Matteo Salvini 'invade' la Puglia. E rilancia: «Reintrodurrò il servizio militare»

Il ministro dell'Interno parla a ruota libera dalla piazza di Lesina. E torna sulla capotreno del «zingari, scendete»: «Andrebbe premiata»

LESINA (FOGGIA) - Ora possiamo dirlo: Matteo Salvini si è preso anche la Puglia. Il leader della Lega e ministro dell'Interno ha fatto il pienone. La piazza di Lesina lo ha aspettato a lungo e lo ha accolto come fosse una rockstar. E il vicepremier non ha tradito le attese, dando vita a un vero e proprio show. Ha parlato a ruota libera e toccato tutti i temi caldi del momento. Poi, in un'intervista a RaiNews24, è tornato su una delle polemiche del momento: la questione della capotreno del «zingari scendete». E la posizione del ministro è chiara: «La capotreno andrebbe premiata perchè ha difeso il diritto a viaggiar sicuri. Io i treni pendolari li ho presi, i fenomeni della sinistra no. Magari la capotreno una parola fuori posto l'ha detta ma il concetto era quello, viaggiare sicuri».

Il servizio di leva
Dal palco, ha rilanciato la sua idea di Italia: «Vorrei che oltre ai diritti tornassero a esserci i doveri». E allora, «di fronte ai casi di mancanza di educazione e senso civico» il piano è quello di «studiare i costi, i modi e i tempi per valutare se, come e quando reintrodurre per alcuni mesi il servizio militare, il servizio civile per i nostri ragazzi e le nostre ragazze così almeno impari un po' di educazione che mamma e papà non sono in grado di insegnarti».  

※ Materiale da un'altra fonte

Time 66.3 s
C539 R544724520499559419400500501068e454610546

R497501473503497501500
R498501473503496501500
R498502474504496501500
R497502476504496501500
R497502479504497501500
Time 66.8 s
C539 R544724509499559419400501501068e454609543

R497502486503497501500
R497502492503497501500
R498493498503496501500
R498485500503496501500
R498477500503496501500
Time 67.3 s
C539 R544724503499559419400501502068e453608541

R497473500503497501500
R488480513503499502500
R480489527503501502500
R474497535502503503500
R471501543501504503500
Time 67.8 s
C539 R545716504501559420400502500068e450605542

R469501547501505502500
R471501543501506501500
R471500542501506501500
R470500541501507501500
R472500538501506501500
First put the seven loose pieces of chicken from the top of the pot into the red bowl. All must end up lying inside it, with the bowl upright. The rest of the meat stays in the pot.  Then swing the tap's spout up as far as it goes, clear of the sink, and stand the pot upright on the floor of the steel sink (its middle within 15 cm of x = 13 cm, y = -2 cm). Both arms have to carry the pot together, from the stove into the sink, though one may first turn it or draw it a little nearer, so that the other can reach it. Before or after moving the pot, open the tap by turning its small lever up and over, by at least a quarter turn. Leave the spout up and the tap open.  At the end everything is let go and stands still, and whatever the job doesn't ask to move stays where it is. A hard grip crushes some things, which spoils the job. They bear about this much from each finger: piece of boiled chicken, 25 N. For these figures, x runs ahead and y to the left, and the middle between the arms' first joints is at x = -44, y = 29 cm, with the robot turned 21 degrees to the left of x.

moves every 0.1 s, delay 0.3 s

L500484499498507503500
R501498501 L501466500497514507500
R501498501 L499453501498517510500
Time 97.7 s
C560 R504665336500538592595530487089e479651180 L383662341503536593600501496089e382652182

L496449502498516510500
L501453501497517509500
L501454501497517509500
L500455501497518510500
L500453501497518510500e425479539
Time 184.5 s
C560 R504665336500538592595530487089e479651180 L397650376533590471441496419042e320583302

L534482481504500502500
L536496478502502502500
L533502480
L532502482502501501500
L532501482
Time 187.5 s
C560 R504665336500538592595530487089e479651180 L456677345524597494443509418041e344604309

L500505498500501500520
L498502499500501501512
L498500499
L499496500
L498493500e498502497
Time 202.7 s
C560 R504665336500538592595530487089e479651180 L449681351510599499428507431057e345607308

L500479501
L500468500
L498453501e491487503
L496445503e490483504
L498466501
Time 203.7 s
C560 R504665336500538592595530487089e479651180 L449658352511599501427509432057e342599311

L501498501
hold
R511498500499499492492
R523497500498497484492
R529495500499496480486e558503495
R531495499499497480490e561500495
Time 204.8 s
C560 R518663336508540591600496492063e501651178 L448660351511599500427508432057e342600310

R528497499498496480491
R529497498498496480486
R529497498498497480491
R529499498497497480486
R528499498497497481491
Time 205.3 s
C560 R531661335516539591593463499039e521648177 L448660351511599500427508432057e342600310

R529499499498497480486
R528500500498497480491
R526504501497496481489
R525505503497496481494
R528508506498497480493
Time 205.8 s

L'immigrazione e il caporalato
Nella terra 'del caporalato', un passaggio chiave è stato quello sulle nuove forme di schiavitù: «L'immigrazione serviva alla sinistra per avere schiavi da far usare dalle multinazionali e da mettere nei ghetti per guadagnare sulla pelle dei disgraziati: non vanno messi in venti sul furgone, dietro c'è anche un fenomeno mafioso». Il concetto è chiaro: «Il lavoro va pagato, non vanno messi venti migranti su un furgone, diranno che gli italiani non vogliono fare certi lavori ma se fossero pagati come tutti molti foggiani farebbero gli operai, gli imbianchini. Il lavoro va pagato».

Carceri, sicurezza e legittima difesa
A RaiNews24 ha poi frenato su un eventuale indulto per mettere un freno all'emergenza carceri, da tempo sovraffollate: «Noi non approveremo mai indulti o sconti di pena, anzi per i condannati in via definitiva vorrei fare come in Austria dove hanno l'obbligo di lavorare per ripagare i costi che gravano sulla comunità della loro carcerazione», ha aggiunto. Sulla legittima difesa, invece, Salvini ha sottolineato come «il paese più armato d'Europa è la Svizzera e non mi risulta ci siano stragi, un ladro però ci pensa due volte ad entrare in una casa dove potrebbero essere armati».